Se acercó a la máquina expendedora de café. Introdujo la ficha en la ranura correspondiente y se derrumbó. Antes de que el vaso emergiera cumpliendo su cometido.
Y comenzó el drama. Sus compañeros de trabajo corrieron en su auxilio. Nervios, gritos, alguien que le hace las primeras maniobras de resucitación. Otra que llama a los gritos al médico del organismo. El doctor, un dermatólogo joven, llega y agitado pide un desfribilador. Se da cuenta de la gravedad de la situación.
Sucede en el undécimo piso del edificio del Ministerio de Relaciones Exteriores de la Argentina. En el decimotercer piso había un desfibrilador, pero “es de uso exclusivo del señor ministro”, le dijeron.
Hay otro, pero está bajo llave en una oficina y el responsable de abrir no está.
La ambulancia llegó tarde. La mujer tenía 50 años y estaba esperando la respuesta de las autoridades de la Cancillería acerca de su continuidad laboral. O no.

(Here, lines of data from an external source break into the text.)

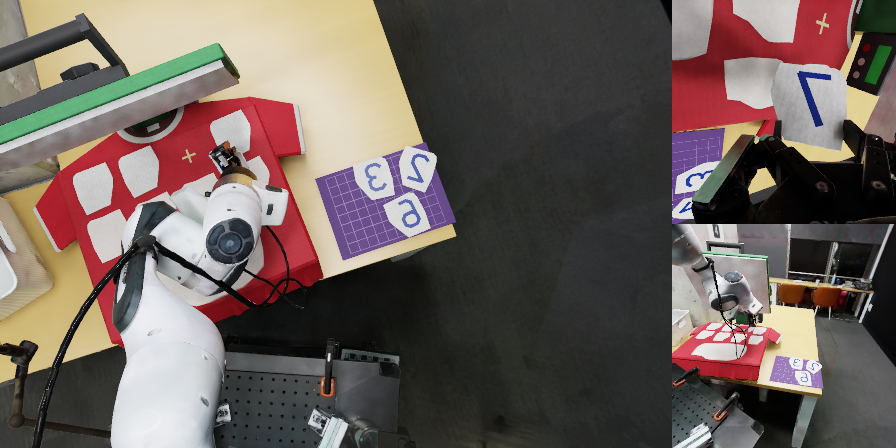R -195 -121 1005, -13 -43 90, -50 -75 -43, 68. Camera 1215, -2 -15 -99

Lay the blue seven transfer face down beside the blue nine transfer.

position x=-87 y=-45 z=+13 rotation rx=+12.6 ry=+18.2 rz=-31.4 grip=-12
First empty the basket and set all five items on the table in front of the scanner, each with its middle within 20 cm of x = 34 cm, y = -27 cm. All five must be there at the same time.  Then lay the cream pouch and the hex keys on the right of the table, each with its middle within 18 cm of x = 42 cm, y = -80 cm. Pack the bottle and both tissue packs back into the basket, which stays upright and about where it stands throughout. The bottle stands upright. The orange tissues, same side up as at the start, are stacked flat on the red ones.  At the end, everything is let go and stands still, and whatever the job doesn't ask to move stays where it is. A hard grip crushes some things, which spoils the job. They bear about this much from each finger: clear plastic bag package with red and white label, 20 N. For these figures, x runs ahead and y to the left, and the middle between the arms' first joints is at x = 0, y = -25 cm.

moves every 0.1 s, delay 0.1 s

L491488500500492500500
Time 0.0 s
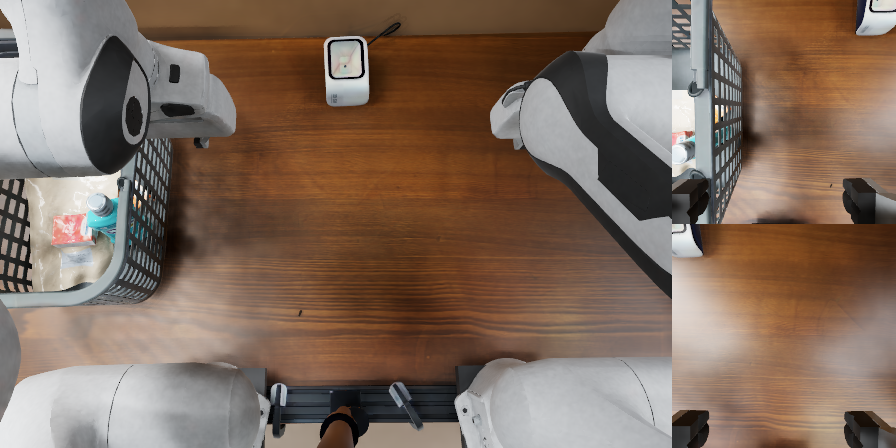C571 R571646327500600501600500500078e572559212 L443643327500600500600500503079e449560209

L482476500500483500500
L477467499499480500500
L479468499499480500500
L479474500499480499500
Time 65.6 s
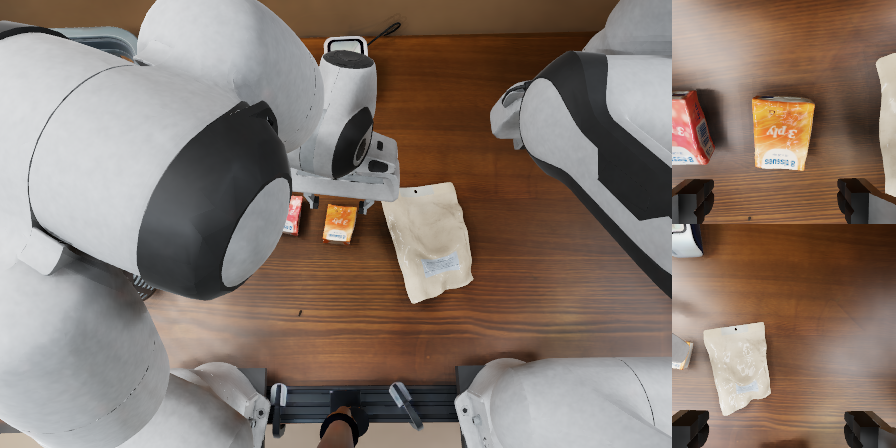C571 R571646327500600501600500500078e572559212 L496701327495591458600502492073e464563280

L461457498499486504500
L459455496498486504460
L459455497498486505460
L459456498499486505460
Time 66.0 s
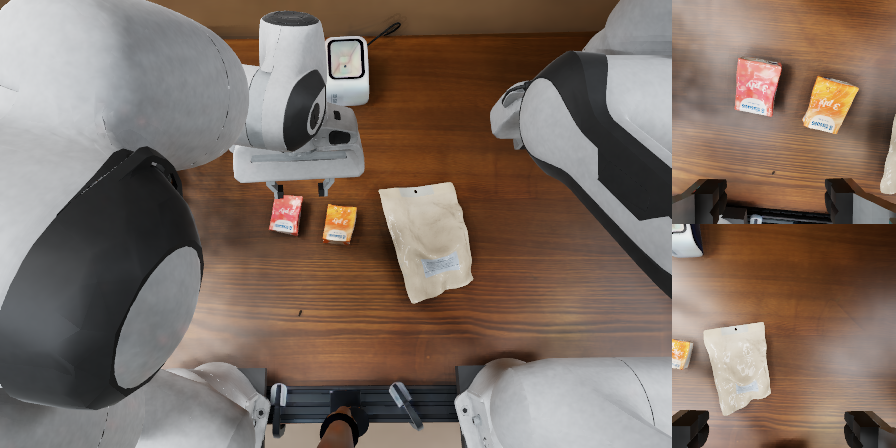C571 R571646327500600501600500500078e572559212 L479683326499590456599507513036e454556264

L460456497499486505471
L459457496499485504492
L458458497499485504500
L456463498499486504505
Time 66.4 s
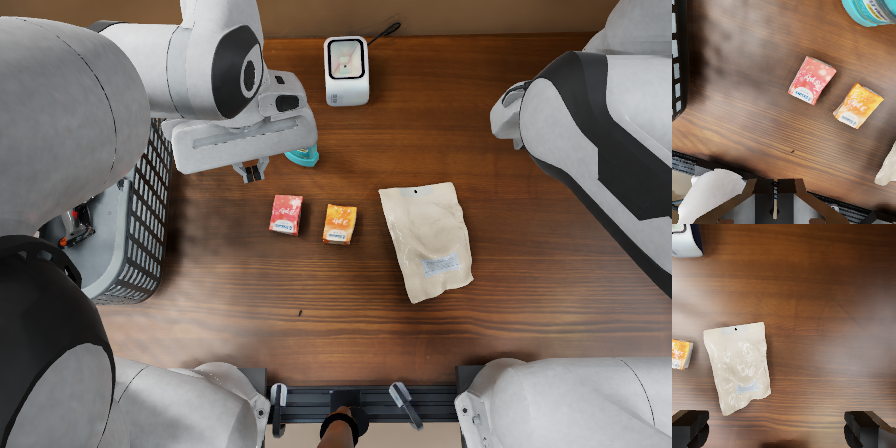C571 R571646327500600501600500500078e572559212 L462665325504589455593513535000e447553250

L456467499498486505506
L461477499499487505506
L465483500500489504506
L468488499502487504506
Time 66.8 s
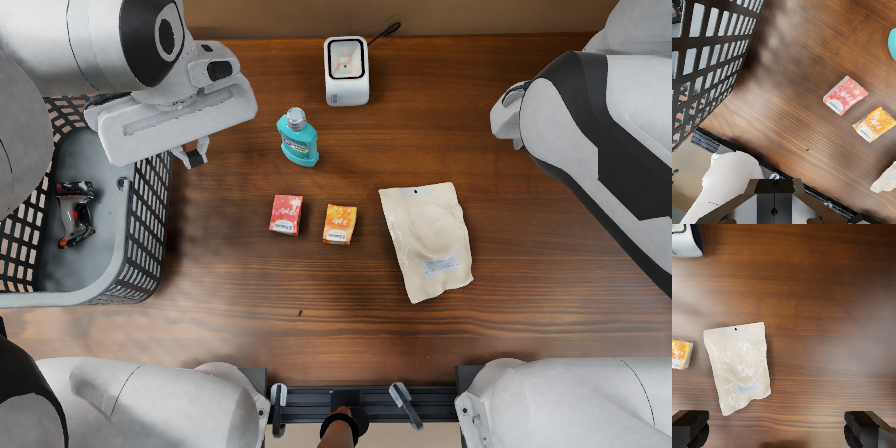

No se conoció el nombre de la víctima porque tanto “ayer como siempre, en el diario no hablaban de tí ni de mí”, como canta el devaluado Joaquín Sabina.
Una muerte meritocrática por la privatización del instrumento adecuado y por la irresponsabilidad responsable.
A 1.259 kilómetros de allí y varios días después, en Tucumán, dos policías provinciales asesinan por la espalda a un niño de 12 años de edad, Facundo Ferreira.
Morocho, pobre, con portación de cara y sospechas lombrosianas, la imagen de su cuerpo inerte y ensangrentado ensucia las redes sociales, grita el horror y maldice a las fieras desatadas por una doctrina que premia el homicidio por razones ideológicas y étnicas.
Pero claro, los medios de descomunicación están inundados de frivolidades, mentiras y chismes mientras el cuerpo de Facundo siembra perplejidades y lo convierte (es apenas una expresión de deseos) en Fecundo.
Dos tipos de muerte. Una, la de la desidia aristocrática y administrativa. La otra, una muerte clasista.